A sensitivity analysis was conducted to confirm the robustness of our results using a propensity score weighting method. We performed an overlap weighting analysis because the inverse probability weighting method was unable to achieve a satisfactory level of variable balance (data not shown) (28–30). Overlap weighting is a propensity score weighting method that emphasizes the target population with the greatest overlap in the observed characteristics between the treated and control groups. When we used this method, patients in the treatment (IVIG) group were weighted by the possibility of not administering IVIG (1 – propensity score). On the other hand, patients in the control group were weighted by the possibility of administering IVIG (propensity score). Since weights are limited to ranges between 0 and 1, extreme weights are impossible and truncation is not necessary. Additionally, overlap weighting delivers an exact balance on the mean of each measured covariate when the propensity score is estimated using a logistic regression. Every P-value was two-tailed, with P-values <0.05 being regarded as significant. R (version 4.2.1, R Foundation for Statistical Computing, Vienna, Austria) was used for all statistical analyses. The imputation method and propensity score matching and weighting were performed using the “mice”, “MatchIt”, and “PSweight” packages in that order.
Results
A total of 17,626 patients were enrolled in this study. After 2,467 patients were excluded, 15,159 eligible patients (786 in the IVIG group and 14,373 in the control group) were included in the propensity score analysis (Figure 1).

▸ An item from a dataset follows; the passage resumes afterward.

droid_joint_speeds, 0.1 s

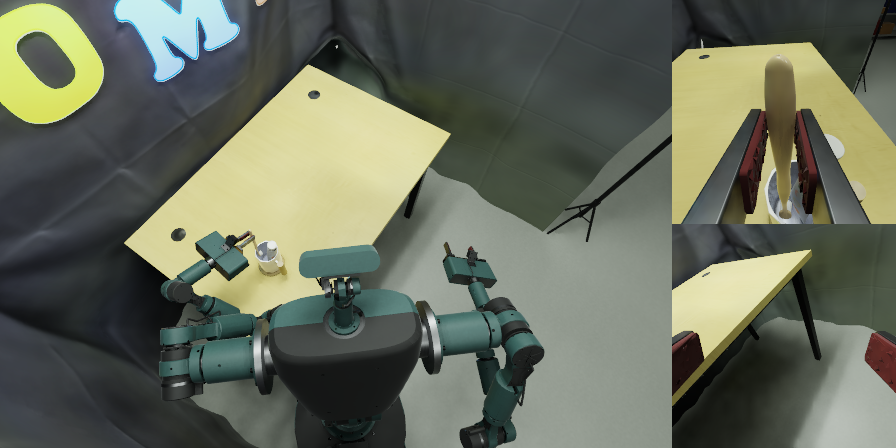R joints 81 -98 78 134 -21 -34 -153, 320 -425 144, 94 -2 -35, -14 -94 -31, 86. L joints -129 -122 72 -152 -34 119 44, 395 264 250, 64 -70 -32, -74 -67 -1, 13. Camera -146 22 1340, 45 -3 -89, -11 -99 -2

Table 1 shows patient characteristics before and after propensity score matching. Before matching, patients in the IVIG group were more likely to be severely ill than patients in the control group.
Patients in the IVIG group had worse SOFA scores and a higher percentage were receiving several treatments, such as mechanical ventilation, continuous RRT, catecholamines, systemic steroids, and transfusion therapy. Among 15,159 eligible patients, 5,916 (39.0%) had a diagnosis of abdominal infection, 4,525 (29.9%) of respiratory infection, and 877 (5.8%) of urogenital infection. Propensity score matching generated 758 matched pairs. The median (interquartile range, IQR) duration of IVIG in the IVIG group during hospitalization was 3 (3–3) days, and the median (IQR) total dose was 15 g (12.5 g–15 g). Among the IVIG group, 434 (57.3%) patients received 5 g/day of IVIG for three days, which was a standard regimen in Japan. After matching, 479 (63.2%) patients and 493 (65.0%) patients admitted to the ICU in the IVIG group and in the control group, respectively. Among patients who admitted to the HDU, 271 (97.1%) patients and 263 (99.2%) patients admitted to units with a nurse-to-patient ratio of 1:4, while the remaining patients admitted to 1:5 units. All covariates showed a good balance between the two groups (ASDs of all covariates <0.100). The C-statistic (95%CI) for predicting the administration of IVIG was 0.85 (0.83–0.86). Supplementary Table 1 shows patient characteristics before the imputation and the percentages of missing values for covariates.
Table 2 shows the results of primary and secondary outcomes, both before and after matching. Before matching, mortality was lower in the control group; however, in the matched cohort, 28-day mortality was significantly lower in the IVIG group than in the control group (90/758 [11.9%] vs 124/758 [16.4%]; risk difference [95% confidence intervals (CI)], -4.5% [-8.0% to -1.0%]; P = 0.015). In-hospital mortality in the matched cohort was also significantly more favorable in the IVIG group (137/758 [18.1%] vs 177/758 [23.4%]; risk difference [95%CI], -5.3% [-9.3% to -1.2%]; P = 0.013). Length of hospital stay was significantly longer in the IVIG group. Lymphocyte counts on days 14 and 28 did not significantly differ between the two groups; however, favorable outcomes in terms of albumin on days14 and 28 and CRP levels on day 28 were observed in the IVIG group. Changes in Alb, CRP, and lymphocyte counts from admission to day 28 are shown in Supplementary Figure 1.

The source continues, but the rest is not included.